Populations HR, WR and YA exhibited relatively lower levels of genetic diversity than others in the mitochondrial loci analyzed. A similar distributional pattern of genetic diversity appeared in our microsatellite data. Specifically, populations HR and WR showed a signature of historical size decline, since they had average M ratios lower than the critical values calculated for the individual populations. These two populations were also distinctly prominent in the Structure analysis. The mean mitochondrial ФST values of the populations HR, WR and YA with other populations were remarkably greater than those of other populations (Table 4), suggesting that the populations were relatively isolated in the gene flow network. This comparison was not possible in microsatellites, because most of the pairwise FST and -RST values were not statistically significant. It is difficult to conclude that the gene flow reduction of these populations is necessarily due to distances from other populations. None of the populations were distantly isolated. Therefore, we suggest that ecological studies are needed to see if the waterways into these populations differ from other areas in the river. Other factors besides gene flow can also be considered to explain the unequal distribution of genetic diversity. The size of the effective populations has been possibly reduced, due to the lack of environmental conditions to sustain large populations, and that the resulted genetic drift has reduced the genetic similarities with other populations.

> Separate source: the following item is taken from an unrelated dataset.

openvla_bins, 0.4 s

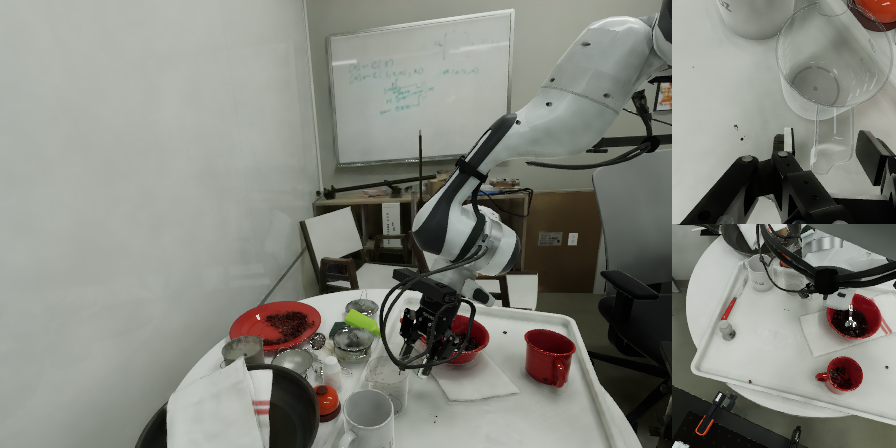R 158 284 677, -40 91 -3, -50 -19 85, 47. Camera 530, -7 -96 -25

Only considering the distribution of K. multifasciata in the world, it is absolutely not too much to designate this species as a species under special protection. Probably, this species seems to have not been included in the protected species list of the South Korean government, only because it is a species commonly observed in the Nakdong River. However, as our results showed, the population size and genetic diversity of this species could have been maintained due to the various factors conditioned by the natural environment of the river. However, this river has been completely cut off due to artificial structures constructed over the last decades and gene flow among different tributaries is not possibly achieved any more. Under this circumstance, some populations, which were noted in our study, are likely to suffer from the genetic erosion even in a short period of time (Reed and Frankham 2003; Laroche and Durand 2004). Our genetic data can provide the critical information on the timing when individual translocation is required or when the naturalization of the river system needs to be performed.